In no way am I saying that Caucasian therapists cannot give me the care I need. However I'd be lying if I didn't say there are some things that are considered "black issues". With these black issues, we feel comfortable talking to black people about them. Don't worry, I will give you reasons why.

The first being the freedom to talk how we want to. Everyone has to be "fake" in some capacity, but when it comes to resolving mental health issues there is only room to be real. I don't think everyone would understand if I said my stupid ass lil head ass donkey ass boss is getting on my last dam nerve. That's how I feel about the issue, and I need someone to understand what I'm saying. Someone who understands how we talk around family and friends. I want to have that type of relationship with my therapist.

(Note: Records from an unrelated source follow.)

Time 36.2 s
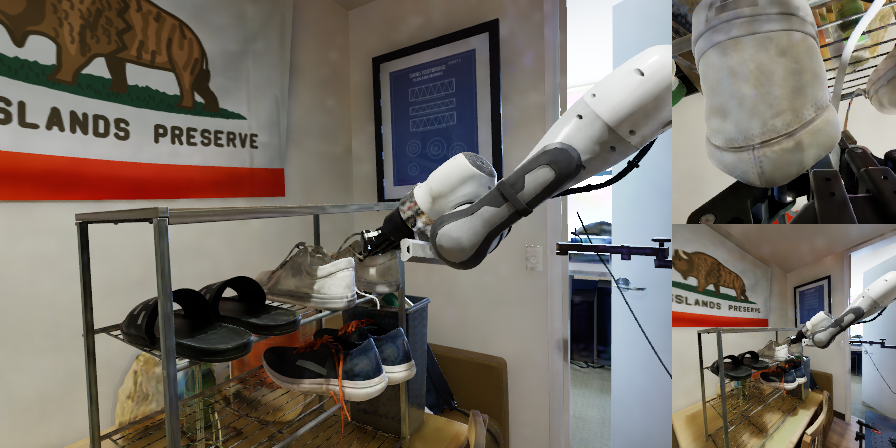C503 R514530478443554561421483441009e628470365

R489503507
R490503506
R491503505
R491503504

The second being black therapist have the same black problems we have. They understand and can give us expert recommendations. Something that is big in the news is black people not being able to have dreadlocks at work and at school. Imagine the damage that does: not being accepted for the way your hair. It's history behind history. We need to talk to a black therapist about this issue.

If you are suffering from mental health illness, I would not recommend holding out to speak to someone black if none are immediately available. You should be as transparent as possible with your mental health needs though. Not all black people want to talk to other black people about their problems. That is ok also. Get the help you need.